To British writer Hugh Ottaway I am indebted for his thorough analysis of the symphonic epilogue as the most characteristic contribution by Vaughan Williams to the symphonic form.  Eight of the nine symphonies end with epilogues and seven of the eight are slow and quiet.  In some cases it's the entire last movement, in others (such as this one) the concluding passage only. 

For me, it's the most daring stylistic feature of the entire work, that three of the four movements in A Sea Symphony end slowly and quietly, in an era when loud and vigorous endings were much valued!  It also fascinates me to see just how many of the elements in this powerful early work were to recur in one form or other throughout the composer's long and productive life.

Certainly this work is a rarity in live performance outside the British Isles.  This week marks only the second time in my life that it has been undertaken by the Toronto Symphony and Mendelssohn Choir.  The last occasion was on a weeknight, so I couldn't get to it from my teaching job in Elliot Lake.  This is going to be a memorable concert -- and it's going to be reviewed in my companion blog, Large Stage Live .

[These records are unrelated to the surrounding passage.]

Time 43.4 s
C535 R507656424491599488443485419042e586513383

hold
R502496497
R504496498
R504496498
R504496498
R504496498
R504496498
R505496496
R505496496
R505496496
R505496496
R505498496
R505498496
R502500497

There have been many fine recordings of this work -- it's been lucky on records!  I have three in my collection, each one treasured for its own distinct qualities.  Sir Adrian Boult in 1968 had as his soloists Sheila Armstrong and John Carol Case, each one (I feel) quintessential in this music.  Andre Previn's London Symphony version is unique in highlighting the contribution of the orchestra as equal to the singers, which is ideal in this piece.  Bernard Haitink, more than the others, creates a symphonically structured and unified reading.  His spacious tempi pay off above all in that final great climax where you can hear all the thematic interweavings in the orchestra with no trouble at all.